I zombie walked through the finishers area looking for more water and food at least food I could eat. Someone put a finishers pin in my hand and I remember putting it in my fuel belt pocket so I would not lose it, good thing I did that as I was dropping everything I touched at this point.  The crowds were huge but I eventually made it to bag check to get my bag and my melted recovery bar and went to the place Neale and I had arranged to meet.  I was so wet with sweat and the water I had dumped on myself, you could have wrung me out and made a very large puddle, except it would have evaporated in seconds.  The change of clothes and sandals I had in my checked bag were wonderful, so glad I packed them.
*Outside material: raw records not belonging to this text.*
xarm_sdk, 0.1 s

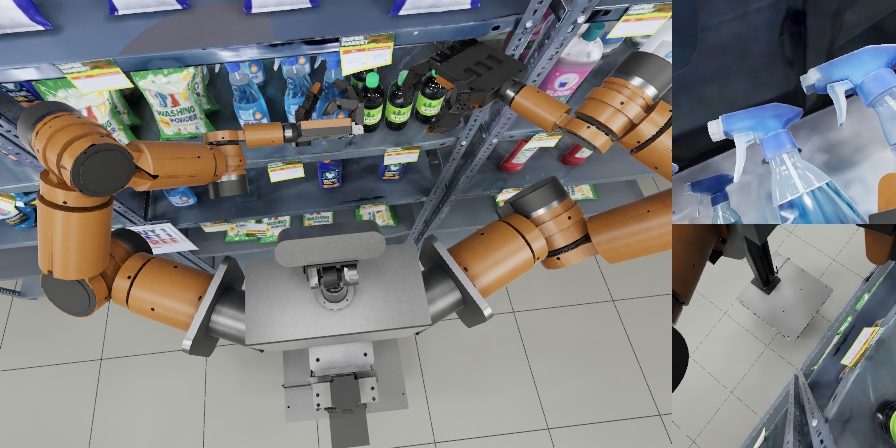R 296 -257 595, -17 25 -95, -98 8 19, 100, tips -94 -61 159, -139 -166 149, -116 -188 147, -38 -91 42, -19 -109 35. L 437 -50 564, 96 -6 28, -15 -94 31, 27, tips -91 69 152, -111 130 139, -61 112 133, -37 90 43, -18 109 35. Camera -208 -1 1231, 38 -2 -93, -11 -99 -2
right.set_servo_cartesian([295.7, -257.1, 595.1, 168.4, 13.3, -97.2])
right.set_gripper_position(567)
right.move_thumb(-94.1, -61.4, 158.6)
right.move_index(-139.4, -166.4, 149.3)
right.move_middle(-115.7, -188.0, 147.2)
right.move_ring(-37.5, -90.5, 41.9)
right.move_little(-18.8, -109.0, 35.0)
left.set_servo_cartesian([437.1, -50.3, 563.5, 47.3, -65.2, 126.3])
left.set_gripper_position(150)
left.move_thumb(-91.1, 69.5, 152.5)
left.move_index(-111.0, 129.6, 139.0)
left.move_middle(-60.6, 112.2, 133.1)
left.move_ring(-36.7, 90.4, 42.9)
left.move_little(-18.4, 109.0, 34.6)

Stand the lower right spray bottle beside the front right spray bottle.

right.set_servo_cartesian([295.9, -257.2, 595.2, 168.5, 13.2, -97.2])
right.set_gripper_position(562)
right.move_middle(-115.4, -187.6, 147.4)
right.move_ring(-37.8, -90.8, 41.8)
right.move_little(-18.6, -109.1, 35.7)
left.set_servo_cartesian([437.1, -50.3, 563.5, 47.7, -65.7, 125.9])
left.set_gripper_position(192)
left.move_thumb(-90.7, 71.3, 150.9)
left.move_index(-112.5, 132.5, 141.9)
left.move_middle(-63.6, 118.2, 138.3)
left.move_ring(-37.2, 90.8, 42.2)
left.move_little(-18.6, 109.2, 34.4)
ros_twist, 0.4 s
It was not the best run I had ever done but given the heat, I was happy I finished it and so close to my goal pace and time.  Neale had a great race as well finishing 4 seconds off his goal time.  It was a great event, the crowd support was fantastic and if you get a chance it is well worth the trip to do this race.  Did I mention it was sponsored by the local brewery and there is a party after with all you can drink beer...need I say more? 



Saturday, 6 July 2013

Strength in tough places

So I have had a bit of writers block and did not post last week..and I was away, it was the Canada Day long weekend.  I asked some friends for ideas and they gave me some that I will use in the next few weeks.  As usually happens, a topic presented itself to me via a friend or in this case friends.  
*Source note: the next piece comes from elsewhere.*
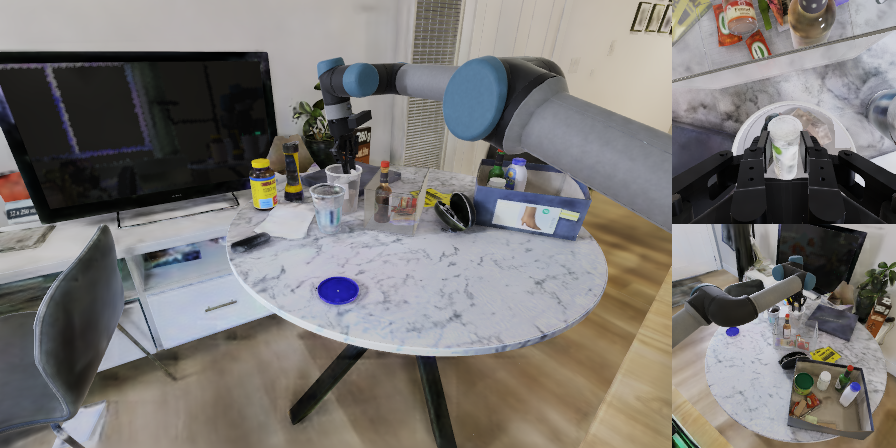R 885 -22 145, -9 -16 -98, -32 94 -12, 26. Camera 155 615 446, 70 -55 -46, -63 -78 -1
We train for a long time for our events, days and weeks, sometimes months and they can be good days or really bad days.  We need to have the bad training days so we know what to do if things go wrong in a race and to show us how strong we are.  We have tough days but we are tougher or they make us tougher. Sometimes it does not seem that way but when we are in the middle of it, sometimes it is hard to see lessons we need to learn.  We sometimes want to give up when things get tough but what is that old saying "When the going gets tough, the tough get going". Sometimes we get tough quickly, sometimes it takes a few days but we usually realize we can keep going and get through it. This is a sign of strength.
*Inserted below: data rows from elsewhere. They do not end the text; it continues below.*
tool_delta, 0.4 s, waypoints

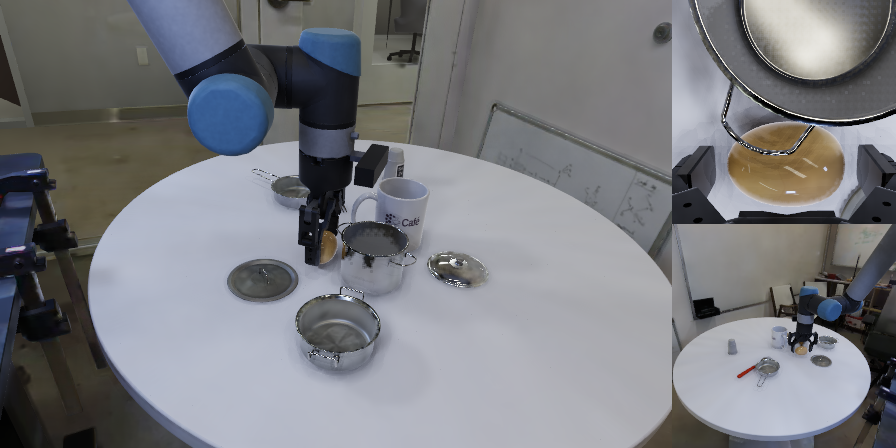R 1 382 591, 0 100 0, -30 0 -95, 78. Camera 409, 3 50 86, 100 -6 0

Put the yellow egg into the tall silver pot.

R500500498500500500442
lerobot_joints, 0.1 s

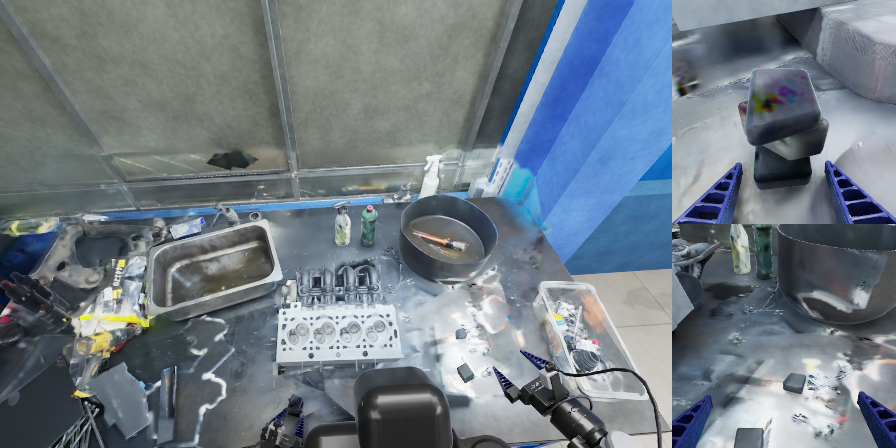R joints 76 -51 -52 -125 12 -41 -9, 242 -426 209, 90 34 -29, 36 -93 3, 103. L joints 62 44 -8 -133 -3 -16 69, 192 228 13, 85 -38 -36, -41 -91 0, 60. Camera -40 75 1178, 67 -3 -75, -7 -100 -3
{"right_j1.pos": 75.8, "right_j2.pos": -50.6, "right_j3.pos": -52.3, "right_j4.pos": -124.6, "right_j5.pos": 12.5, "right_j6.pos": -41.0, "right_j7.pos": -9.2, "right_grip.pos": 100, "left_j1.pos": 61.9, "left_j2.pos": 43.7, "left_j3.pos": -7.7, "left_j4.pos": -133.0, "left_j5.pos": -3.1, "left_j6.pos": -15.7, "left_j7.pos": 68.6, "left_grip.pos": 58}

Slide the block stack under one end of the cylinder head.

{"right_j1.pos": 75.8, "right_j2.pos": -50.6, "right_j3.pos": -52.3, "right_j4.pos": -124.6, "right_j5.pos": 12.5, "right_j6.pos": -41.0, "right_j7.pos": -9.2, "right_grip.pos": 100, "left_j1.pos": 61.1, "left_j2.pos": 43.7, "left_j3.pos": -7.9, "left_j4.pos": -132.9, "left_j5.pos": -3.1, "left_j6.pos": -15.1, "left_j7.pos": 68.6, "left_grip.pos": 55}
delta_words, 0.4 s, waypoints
Another sign of strength is knowing when to give up, sometimes we are injured or get injured during a race and we need to stop and not continue.  Sometimes we have equipment malfunctions and do not get to finish, which happened to me on my first Sprint Tri.  All our training and hard work for this one day and it does not turn out the way we planned.  We can have a pity party or we can find the silver lining in the clouds, there is always one, even if we do not see it at the time.  I know after my DNF, I cried for a minute, got mad and then immediately said, I would be back to do another Tri, as soon as possible.  I could have given up but the though did not even enter my mind, I trained too hard to give up and I did great on the other 2 legs of my tri. My new coach had to stop her race today after she felt a muscle pop in her calf.  This was not her goal race and she knew not to push it.  Instead of having a pity party she immediately went into cheerleader mode for her fiancee who was still racing, that is strength. 

So I have a new coach, I though long and hard before getting one again but I know I found a good match.  I was clear on what I wanted and needed and was able to find someone who is willing to provide me with that.  I am stronger, I can now stand up for myself, I may not know everything but I do know what I need and I refuse accept less.  This was my first week on my new training plan, it was tough but I could do it, all of it, even the tough parts and I surprised myself....I am getting stronger.